「寒気がする」症状が特徴的な病気・疾患
ここではMedical DOC監修医が、「寒気がする」に関する症状が特徴の病気を紹介します。
どのような症状なのか、他に身体部位に症状が現れる場合があるのか、など病気について気になる事項を解説します。
自律神経失調症
体を動かす時に働く交感神経と、逆に休める時に働く副交感神経のことを自律神経といい、この2つがバランスをとりながら身体の状態を調節しています。不規則な生活やストレスにより、このバランスが崩れ、さまざまな症状が生じます。ホルモンバランスの乱れによる起こる更年期障害は、自律神経の乱れに繋がるため、同じような症状となります。のぼせやほてりなど体が熱く感じる、発汗、寒気、イライラ、不安、疲れやすい、頭が痛い、動悸や息切れ、めまいなどです。自律神経失調症と診断がつけば心療内科が主な診療科ですが、症状が多岐にわたるため、症状に合わせた診療科(動悸なら循環器内科、めまいなら耳鼻科や脳神経内科など)をまずは受診しましょう。
腎盂腎炎(じんうじんえん)
腎臓で作られた尿は尿管を通って膀胱へ行き、尿道を通って排尿されます。腎臓と尿管のつなぎ目を腎盂と呼びます。通常この過程は、無菌です。しかし、尿道から菌が入り、膀胱まで逆流すれば膀胱炎に、腎盂まで逆流すれば腎盂腎炎と呼びます。膀胱炎で発熱することはありませんが、腎盂腎炎まで進行すると発熱するため、寒気を感じることがあります。腰痛や背中の痛み、腹痛、排尿時痛を生じることもあり、悪寒戦慄があると敗血症を発症する可能性も出てきます。尿管結石や前立腺がん、前立腺肥大症などによる通過障害があると排尿できずに逆流するため原因となり得ます。女性は男性に比べ尿道が短く、膣や肛門と尿道が隣接しているため発症しやすいですし、糖尿病や抗がん剤加療中などの免疫状態が下がった方も発症しやすくなります。治療のメインは、原因菌を標的とした抗生剤加療です。脱水による尿量低下も原因となるため、点滴による脱水改善、尿量増加での加療も行うことがあります。寒気とともに腰痛や背中の痛み、腹痛、排尿時痛などの疼痛がある場合は、泌尿器科や腎臓内科への受診を検討しましょう。
胆嚢炎(たんのうえん)
肝臓で作られた胆汁という消化酵素は胆嚢という袋状の臓器に一度蓄えられ、胆管をとおって十二指腸へ流れます。胆嚢炎とは、胆嚢に炎症を起こした状態です。原因の多くは胆石です。胆石が詰まり、胆嚢から胆管への本来の胆汁の流れを遮断し、胆嚢炎を起こします。通常は食後に右上腹部あたりの疼痛が出現します。発熱し、全身状態が悪化する可能性もあります。治療は入院の上、絶食や抗生剤点滴による加療が行われます。胆石が残存し繰り返す場合は胆のう摘出術など外科的加療を検討していくことが必要でしょう。食後に寒気とともに右上腹部の痛みがある場合は、消化器内科でお腹の診察を一度受けてください。
「寒気がする」ときの正しい対処法
体が筋肉を収縮させて体温を上昇させようとしているため無理なく安静に過ごすことが大切です。
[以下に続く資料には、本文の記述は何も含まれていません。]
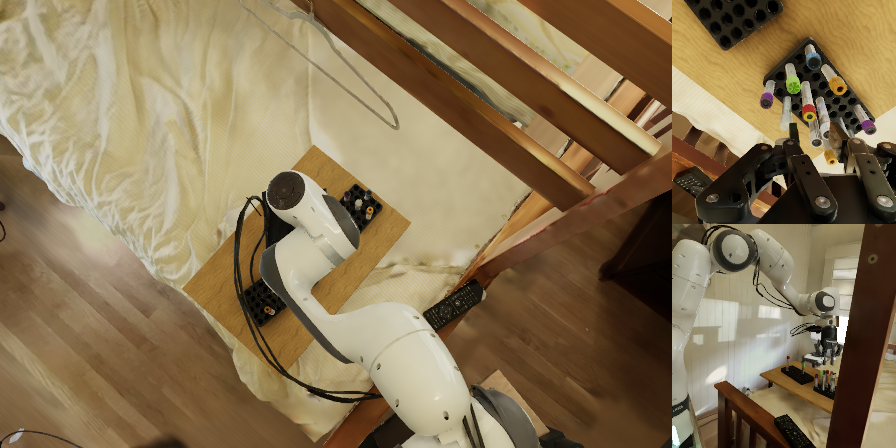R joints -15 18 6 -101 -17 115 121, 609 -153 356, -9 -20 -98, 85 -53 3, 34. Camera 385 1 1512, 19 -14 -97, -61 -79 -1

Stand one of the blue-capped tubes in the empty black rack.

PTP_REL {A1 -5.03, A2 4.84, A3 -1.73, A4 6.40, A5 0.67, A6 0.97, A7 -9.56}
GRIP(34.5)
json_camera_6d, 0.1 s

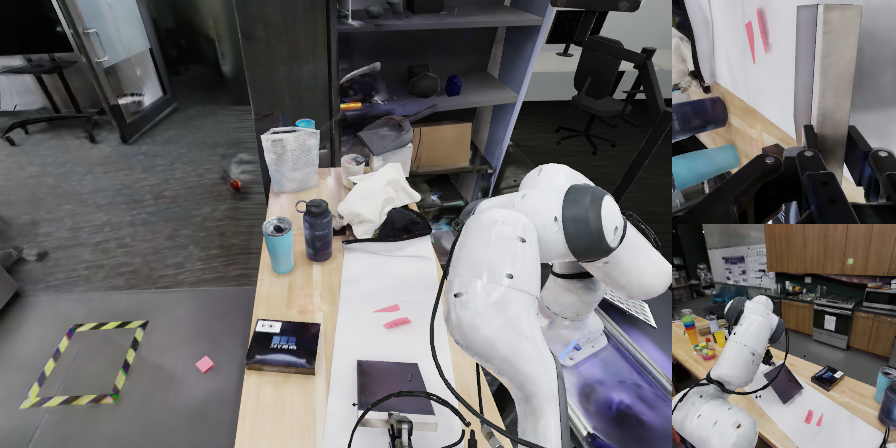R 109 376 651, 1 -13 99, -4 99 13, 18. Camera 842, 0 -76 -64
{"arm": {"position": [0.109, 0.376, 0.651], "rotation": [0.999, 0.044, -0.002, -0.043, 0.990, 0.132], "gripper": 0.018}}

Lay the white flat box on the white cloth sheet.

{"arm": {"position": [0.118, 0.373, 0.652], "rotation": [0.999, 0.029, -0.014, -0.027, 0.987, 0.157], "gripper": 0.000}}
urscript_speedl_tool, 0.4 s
発熱による寒気を抑える主な市販薬は、ロキソニンSやラックル、タイレノールAなどの内服による解熱鎮痛薬です。ウイルス性の感冒などとは違い、細菌感染の場合は、抗生剤加療が必要となり、入院が必要となる場合もあります。市販では購入できませんし抗生剤にも色々あり適切な加療が必要です。3日以上発熱が続く場合や、いつもと違う腹痛など症状が強い場合は早期に内科を受診して下さい。